Au plan politique, outre les actions menées par le Nigeria pour dynamiser la CEDEAO,
on retiendra surtout celles qui ont pour cadre de concrétisation la sous région et qui
visent au renforcement de l'intégration et de la coopération internationale. Il s'agit
de la signature à Cotonou le 23 juin du nouvel accord de partenariat ACP-UE.
Au delà des critiques que l'on peut formuler à l'encontre de ce protocole, il constitue une
avancée notable dans la consolidation des relations internationales. Il fait en effet de
l'intégration et de la coopération régionales un des moyens d'insertion des pays en développement
dans l'économie mondiale.
Les opportunités qu'offrent les nouvelles dispositions de ce protocole incitent à un développement,
voire à l'unification du processus d'intégration régionale en Afrique de l'Ouest.
Il est réconfortant de constater que les actions menées par certains Etats du sous-espace
vont dans ce sens. Cependant pour mieux réussir cette préoccupation, les Etats doivent s'atteler
à approfondir les réformes économiques.
En effet, les performances économiques de la sous région ne sont pas reluisantes. Seul le Bénin
peut se targuer d'avoir enregistré un taux de croissance supérieur à 5%. Le Nigeria, locomotive
de la sous région est encore loin de sortir de ces éternels problèmes dont les conséquences sur
l'économie des autres pays ne sont plus à démontrer : pénurie de carburant, délestage prolongé
du courant, relative perte de compétitivité de certains produits.
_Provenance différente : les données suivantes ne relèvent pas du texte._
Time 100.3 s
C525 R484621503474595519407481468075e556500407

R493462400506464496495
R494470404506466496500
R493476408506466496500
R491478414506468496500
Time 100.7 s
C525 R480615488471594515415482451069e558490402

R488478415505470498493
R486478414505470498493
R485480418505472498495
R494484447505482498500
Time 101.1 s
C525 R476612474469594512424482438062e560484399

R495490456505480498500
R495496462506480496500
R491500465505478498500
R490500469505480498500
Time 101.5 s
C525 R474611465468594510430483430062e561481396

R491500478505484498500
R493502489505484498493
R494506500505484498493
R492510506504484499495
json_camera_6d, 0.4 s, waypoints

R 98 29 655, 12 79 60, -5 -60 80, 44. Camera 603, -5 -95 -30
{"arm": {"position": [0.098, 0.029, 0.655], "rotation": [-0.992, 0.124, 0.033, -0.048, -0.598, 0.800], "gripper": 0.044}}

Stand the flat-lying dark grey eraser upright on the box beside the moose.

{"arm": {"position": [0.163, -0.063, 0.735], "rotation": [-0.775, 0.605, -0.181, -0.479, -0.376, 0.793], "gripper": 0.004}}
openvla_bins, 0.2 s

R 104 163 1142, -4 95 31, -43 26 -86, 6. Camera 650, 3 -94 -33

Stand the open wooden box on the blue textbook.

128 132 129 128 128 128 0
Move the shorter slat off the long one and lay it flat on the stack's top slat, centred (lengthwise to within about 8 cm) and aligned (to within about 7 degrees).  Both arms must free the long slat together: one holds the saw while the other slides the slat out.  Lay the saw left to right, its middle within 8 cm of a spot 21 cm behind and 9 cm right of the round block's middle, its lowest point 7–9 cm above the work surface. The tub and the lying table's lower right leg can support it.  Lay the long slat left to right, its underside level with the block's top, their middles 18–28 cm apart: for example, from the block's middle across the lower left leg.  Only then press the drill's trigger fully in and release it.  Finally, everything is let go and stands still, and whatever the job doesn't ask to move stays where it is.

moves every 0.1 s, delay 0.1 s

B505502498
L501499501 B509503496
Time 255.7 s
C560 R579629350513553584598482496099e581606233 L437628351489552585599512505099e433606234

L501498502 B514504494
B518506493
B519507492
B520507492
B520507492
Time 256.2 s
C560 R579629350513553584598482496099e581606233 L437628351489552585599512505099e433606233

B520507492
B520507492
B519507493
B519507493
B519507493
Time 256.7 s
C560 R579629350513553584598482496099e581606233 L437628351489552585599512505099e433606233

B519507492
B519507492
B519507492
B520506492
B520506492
Ainsi le Nigeria est en passe de perdre sa fonction de premier garant de la sécurité alimentaire de certains pays. Le Niger par exemple s'approvisionnent de plus en plus en céréales maliennes, ivoiriennes et ghanéennes.
Toutefois les orientations données au budget 2001 de ces différents Etats augurent d'une bonne année notamment la création d'une bourse de valeurs au Cameroun qui pourrait bien dynamiser les activités économiques.